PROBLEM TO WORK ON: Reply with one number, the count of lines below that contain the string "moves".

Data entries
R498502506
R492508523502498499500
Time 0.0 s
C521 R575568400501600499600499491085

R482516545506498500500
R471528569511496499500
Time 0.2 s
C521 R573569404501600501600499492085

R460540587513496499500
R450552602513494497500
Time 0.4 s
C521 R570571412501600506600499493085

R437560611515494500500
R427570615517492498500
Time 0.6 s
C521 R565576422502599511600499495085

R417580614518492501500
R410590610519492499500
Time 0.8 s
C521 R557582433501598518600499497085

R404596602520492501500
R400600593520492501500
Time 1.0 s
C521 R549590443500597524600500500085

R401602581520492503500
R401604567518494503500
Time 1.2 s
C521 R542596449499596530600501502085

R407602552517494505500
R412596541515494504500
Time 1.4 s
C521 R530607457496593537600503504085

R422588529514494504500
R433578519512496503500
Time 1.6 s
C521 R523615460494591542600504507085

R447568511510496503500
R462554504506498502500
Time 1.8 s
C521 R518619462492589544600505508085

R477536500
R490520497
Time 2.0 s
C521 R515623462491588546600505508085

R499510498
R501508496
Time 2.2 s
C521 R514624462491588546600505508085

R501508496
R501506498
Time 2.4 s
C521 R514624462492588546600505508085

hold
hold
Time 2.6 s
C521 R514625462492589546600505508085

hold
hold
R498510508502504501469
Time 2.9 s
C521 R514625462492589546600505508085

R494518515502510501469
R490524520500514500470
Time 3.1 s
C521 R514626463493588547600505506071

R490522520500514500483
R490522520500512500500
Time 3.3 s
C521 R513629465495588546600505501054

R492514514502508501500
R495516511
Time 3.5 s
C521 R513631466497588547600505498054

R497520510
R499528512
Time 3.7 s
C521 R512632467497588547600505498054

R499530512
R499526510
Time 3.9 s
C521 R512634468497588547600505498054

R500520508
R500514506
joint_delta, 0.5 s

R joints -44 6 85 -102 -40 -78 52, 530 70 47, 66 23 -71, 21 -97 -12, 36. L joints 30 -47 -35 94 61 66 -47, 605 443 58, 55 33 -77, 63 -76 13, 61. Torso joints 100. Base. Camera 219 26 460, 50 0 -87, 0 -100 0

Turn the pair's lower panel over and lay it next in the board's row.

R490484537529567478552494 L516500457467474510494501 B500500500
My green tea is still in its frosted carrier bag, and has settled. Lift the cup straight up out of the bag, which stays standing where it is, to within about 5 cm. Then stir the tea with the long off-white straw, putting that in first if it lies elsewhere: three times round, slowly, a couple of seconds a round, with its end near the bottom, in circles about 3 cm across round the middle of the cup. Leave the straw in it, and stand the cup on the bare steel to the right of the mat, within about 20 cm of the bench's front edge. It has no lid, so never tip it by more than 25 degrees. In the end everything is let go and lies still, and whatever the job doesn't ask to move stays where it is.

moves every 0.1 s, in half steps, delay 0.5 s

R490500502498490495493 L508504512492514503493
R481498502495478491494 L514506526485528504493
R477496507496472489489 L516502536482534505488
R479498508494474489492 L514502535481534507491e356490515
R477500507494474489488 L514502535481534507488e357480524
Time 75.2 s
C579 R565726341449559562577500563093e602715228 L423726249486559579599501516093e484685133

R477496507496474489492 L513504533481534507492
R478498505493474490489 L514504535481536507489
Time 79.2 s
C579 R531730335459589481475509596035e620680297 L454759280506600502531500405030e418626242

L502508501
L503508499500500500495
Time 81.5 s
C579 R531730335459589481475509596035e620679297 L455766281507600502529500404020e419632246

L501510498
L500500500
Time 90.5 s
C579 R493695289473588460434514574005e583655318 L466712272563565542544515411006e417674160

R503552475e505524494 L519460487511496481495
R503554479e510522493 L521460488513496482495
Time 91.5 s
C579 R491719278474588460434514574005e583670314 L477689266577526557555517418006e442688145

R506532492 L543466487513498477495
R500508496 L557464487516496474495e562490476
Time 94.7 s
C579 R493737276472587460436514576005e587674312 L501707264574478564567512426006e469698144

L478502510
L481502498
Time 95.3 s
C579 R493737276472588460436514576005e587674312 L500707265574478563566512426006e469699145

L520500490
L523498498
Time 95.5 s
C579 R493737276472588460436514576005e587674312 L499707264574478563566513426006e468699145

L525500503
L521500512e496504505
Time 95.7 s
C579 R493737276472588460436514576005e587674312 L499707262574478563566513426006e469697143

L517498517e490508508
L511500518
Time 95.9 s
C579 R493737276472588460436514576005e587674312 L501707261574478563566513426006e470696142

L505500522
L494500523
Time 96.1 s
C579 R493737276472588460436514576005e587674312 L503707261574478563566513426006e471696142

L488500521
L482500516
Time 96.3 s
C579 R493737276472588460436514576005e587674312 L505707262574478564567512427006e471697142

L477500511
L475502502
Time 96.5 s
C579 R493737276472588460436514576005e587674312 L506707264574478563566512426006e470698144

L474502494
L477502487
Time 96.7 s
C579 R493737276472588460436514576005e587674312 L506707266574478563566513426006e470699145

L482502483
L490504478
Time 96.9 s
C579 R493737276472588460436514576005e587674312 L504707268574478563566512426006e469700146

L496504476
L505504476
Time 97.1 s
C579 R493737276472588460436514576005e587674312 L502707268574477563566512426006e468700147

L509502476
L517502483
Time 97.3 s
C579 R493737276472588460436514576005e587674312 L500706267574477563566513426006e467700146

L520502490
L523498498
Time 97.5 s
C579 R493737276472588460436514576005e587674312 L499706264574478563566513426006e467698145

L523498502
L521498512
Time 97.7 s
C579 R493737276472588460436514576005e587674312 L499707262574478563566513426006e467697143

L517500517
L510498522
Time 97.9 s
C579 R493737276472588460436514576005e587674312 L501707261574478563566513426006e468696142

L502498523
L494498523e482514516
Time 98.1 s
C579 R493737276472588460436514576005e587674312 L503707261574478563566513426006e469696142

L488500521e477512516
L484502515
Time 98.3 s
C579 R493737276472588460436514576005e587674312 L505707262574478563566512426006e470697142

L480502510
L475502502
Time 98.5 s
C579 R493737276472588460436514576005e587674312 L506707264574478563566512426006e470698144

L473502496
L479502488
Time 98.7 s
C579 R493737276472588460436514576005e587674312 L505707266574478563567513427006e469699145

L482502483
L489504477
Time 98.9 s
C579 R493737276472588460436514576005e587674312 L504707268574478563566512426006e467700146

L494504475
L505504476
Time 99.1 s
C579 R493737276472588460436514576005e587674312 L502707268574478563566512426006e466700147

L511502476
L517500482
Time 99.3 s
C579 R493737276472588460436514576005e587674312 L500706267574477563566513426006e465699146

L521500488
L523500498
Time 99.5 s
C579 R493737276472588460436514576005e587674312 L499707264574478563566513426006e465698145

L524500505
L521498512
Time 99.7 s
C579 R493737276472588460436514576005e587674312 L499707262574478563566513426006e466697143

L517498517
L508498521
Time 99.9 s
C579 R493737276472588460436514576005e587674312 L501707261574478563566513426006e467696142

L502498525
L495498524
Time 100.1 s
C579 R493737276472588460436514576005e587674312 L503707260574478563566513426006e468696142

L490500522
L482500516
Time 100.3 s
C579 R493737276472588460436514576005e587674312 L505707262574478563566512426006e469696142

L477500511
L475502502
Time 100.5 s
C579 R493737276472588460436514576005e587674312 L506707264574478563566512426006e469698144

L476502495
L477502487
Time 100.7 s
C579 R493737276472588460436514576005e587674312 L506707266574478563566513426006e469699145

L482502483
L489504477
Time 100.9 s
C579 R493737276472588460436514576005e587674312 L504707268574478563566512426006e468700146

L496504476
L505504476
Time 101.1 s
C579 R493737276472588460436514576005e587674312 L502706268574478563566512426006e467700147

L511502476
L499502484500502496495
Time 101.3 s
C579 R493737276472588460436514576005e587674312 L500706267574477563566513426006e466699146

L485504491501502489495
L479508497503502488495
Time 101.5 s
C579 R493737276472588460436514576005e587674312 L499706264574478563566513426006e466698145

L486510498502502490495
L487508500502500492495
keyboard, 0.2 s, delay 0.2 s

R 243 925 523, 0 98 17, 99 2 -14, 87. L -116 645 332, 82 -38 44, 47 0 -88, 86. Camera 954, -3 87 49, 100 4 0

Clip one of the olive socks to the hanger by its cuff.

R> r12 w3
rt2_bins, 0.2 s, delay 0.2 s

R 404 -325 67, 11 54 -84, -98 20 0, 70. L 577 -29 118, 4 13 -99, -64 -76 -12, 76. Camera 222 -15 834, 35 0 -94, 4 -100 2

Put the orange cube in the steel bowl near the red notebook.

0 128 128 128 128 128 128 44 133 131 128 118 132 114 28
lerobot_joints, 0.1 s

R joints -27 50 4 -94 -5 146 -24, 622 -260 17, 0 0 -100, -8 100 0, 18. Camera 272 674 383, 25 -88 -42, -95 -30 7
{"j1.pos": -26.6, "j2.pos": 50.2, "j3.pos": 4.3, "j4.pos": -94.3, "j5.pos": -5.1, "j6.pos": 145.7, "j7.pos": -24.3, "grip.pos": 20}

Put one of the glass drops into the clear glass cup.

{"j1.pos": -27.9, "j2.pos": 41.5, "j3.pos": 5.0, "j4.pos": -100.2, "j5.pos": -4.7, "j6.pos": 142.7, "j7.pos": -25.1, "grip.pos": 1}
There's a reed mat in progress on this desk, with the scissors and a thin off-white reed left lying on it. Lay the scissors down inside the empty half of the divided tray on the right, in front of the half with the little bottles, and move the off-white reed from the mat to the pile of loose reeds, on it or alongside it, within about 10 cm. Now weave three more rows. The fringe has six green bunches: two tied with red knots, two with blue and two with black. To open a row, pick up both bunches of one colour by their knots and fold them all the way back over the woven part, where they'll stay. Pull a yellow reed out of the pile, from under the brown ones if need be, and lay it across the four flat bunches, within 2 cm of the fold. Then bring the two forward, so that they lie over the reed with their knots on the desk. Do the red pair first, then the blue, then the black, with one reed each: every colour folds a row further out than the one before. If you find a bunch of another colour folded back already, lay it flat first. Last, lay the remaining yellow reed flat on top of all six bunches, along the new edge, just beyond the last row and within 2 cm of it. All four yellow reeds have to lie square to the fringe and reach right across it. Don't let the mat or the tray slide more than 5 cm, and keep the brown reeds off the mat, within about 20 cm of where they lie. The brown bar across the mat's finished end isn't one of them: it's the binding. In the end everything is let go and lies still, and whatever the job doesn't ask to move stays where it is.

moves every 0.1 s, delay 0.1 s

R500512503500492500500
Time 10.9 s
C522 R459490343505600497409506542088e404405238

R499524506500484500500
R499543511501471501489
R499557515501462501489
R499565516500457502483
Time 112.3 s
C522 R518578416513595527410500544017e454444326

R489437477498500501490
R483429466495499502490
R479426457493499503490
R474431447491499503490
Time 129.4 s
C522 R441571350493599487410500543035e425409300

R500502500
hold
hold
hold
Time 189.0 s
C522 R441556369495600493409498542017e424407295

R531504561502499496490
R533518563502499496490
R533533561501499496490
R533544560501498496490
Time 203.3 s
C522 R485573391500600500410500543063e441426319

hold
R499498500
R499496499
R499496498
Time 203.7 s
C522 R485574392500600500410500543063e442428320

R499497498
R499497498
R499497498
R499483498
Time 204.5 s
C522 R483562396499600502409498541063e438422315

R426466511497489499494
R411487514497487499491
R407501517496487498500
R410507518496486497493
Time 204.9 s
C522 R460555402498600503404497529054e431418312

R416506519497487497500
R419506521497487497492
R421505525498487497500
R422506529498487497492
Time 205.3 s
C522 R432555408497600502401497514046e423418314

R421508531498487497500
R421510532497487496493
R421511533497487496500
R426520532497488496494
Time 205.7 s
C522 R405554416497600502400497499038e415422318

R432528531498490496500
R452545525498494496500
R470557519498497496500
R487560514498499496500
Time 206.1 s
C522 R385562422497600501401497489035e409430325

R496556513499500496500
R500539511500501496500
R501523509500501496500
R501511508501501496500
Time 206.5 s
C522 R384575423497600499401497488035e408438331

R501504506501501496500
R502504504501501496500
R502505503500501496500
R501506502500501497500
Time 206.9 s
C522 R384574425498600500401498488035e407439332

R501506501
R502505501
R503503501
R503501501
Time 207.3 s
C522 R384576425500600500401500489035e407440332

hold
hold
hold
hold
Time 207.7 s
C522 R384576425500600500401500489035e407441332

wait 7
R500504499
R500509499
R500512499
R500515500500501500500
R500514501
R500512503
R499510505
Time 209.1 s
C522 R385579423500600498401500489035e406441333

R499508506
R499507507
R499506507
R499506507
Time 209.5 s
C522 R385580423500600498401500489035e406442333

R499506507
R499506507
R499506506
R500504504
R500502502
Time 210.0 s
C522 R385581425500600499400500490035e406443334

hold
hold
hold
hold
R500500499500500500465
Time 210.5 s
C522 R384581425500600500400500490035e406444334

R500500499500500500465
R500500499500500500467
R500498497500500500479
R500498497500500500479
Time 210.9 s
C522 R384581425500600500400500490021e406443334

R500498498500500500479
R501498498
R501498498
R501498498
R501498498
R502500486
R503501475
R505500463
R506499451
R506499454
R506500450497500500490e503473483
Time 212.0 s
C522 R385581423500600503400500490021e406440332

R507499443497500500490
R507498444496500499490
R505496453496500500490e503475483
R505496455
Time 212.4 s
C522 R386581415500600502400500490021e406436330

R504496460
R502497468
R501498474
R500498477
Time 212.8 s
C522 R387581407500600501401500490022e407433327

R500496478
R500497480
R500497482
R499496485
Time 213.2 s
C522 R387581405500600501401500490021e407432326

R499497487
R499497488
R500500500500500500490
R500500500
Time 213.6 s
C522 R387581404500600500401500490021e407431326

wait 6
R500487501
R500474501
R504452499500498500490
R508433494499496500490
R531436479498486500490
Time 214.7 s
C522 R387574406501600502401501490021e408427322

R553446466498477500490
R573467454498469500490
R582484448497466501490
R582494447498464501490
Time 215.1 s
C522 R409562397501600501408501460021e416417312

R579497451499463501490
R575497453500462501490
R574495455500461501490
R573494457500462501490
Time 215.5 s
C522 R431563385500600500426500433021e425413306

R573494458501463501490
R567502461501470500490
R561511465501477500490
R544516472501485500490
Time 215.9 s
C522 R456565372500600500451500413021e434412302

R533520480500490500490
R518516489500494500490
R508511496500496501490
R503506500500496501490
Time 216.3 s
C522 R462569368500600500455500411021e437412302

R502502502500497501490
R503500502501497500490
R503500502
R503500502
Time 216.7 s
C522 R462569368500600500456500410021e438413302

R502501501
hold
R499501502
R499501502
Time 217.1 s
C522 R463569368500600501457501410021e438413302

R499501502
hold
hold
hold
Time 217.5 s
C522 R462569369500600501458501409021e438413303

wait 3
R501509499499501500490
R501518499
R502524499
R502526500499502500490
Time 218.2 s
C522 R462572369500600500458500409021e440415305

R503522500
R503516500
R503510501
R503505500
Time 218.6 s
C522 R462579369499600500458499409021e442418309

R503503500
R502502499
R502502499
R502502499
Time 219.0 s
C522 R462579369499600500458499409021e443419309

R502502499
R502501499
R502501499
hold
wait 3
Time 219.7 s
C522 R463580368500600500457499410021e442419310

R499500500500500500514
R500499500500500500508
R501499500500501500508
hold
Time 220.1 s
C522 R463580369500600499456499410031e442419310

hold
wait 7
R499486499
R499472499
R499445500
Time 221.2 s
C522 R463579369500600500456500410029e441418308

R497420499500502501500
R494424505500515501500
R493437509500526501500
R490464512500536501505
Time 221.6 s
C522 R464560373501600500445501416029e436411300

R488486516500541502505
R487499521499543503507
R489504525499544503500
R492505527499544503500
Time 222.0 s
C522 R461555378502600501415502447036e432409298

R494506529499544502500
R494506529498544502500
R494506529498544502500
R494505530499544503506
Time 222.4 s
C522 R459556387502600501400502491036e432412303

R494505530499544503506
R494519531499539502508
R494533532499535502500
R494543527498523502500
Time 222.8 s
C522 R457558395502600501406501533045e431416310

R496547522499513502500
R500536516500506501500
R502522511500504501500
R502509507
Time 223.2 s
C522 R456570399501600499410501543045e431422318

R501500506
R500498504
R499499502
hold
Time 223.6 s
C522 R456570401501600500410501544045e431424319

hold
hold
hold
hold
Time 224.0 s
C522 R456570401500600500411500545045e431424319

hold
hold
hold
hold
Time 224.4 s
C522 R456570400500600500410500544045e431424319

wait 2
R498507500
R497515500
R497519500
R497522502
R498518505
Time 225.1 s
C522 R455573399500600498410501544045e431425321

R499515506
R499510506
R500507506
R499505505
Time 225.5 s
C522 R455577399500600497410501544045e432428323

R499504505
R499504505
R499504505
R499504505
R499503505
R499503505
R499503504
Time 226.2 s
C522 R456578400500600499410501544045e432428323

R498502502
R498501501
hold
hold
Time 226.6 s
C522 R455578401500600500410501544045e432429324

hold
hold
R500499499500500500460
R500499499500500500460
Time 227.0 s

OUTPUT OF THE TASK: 2